Baronetcy in the Baronetage of the United Kingdom

There have been three baronetcies created for persons with the surname Nicholson, all in the Baronetage of the United Kingdom.

The Nicholson Baronetcy, of Luddenham in New South Wales, was created in the Baronetage of the United Kingdom on 8 April 1859 for Charles Nicholson, the first Speaker of the New South Wales Legislative Council. His eldest son, the second Baronet, became a well-known ecclesiastical architect.

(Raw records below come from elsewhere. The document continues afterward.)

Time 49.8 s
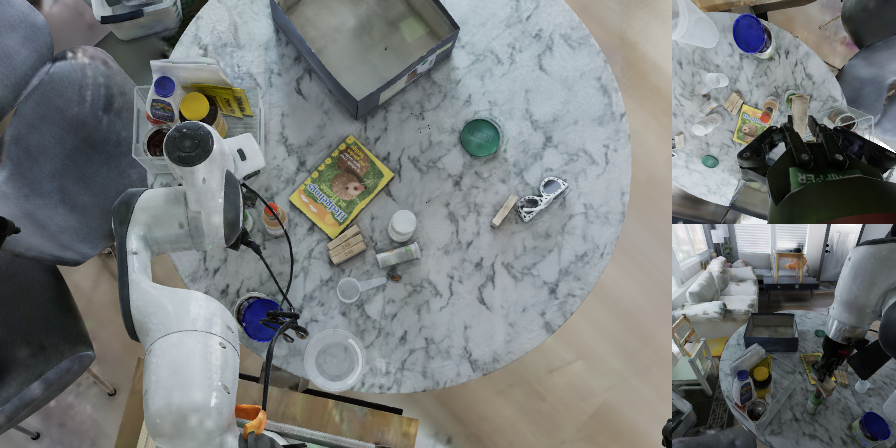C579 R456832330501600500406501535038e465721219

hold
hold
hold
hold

The title became extinct on the death of the third Baronet in 1986. Archibald Keightley Nicholson and Sir Sydney Nicholson, younger sons of the first Baronet, also gained distinction.

The Nicholson Baronetcy, of Harrington Gardens in the Royal Borough of Kensington, was created in the Baronetage of the United Kingdom on 7 February 1912 for Charles Norris Nicholson, Liberal Member of Parliament for Doncaster between 1906 and 1918. His grandson, the second Baronet, was Chairman of the Ocean Steamship Company and of Martins Bank and also served as Lord-Lieutenant of the Isle of Wight from 1980 to 1986. The title is now held by the latter's son, the third Baronet, who succeeded in 1993.

The Nicholson Baronetcy, of Winterbourne in the Royal County of Berkshire, was created in the Baronetage of the United Kingdom on 21 March 1958 for the Conservative politician Godfrey Nicholson. He had four daughters but no sons and the baronetcy consequently became extinct on his death in 1991. His third daughter is the life peer Emma Nicholson, Baroness Nicholson of Winterbourne.

==Nicholson baronets, of Luddenham (1859)==

Escutcheon of the Nicholson baronets of Luddenham

- Sir Charles Nicholson, 1st Baronet (1808–1903)
- Sir Charles Archibald Nicholson, 2nd Baronet (1867–1949)
- Sir John Charles Nicholson, 3rd Baronet (1904–1986)

==Nicholson baronets, of Harrington Gardens, Kensington (1912)==

Escutcheon of the Nicholson baronets of Harrington Gardens

- Sir Charles Norris Nicholson, 1st Baronet (1857–1918) MP for Doncaster 1906–1918
- Sir John Norris Nicholson, 2nd Baronet (1911–1993) Lord Lieutenant Isle of Wight 1980–85.
- Sir Charles Christian Nicholson, 3rd Baronet (born 1941)

The heir presumptive is the present holder's brother James Richard Lothian Nicholson (born 1947). The heir presumptive's heir apparent is his son Edward Nicholson (born 1983).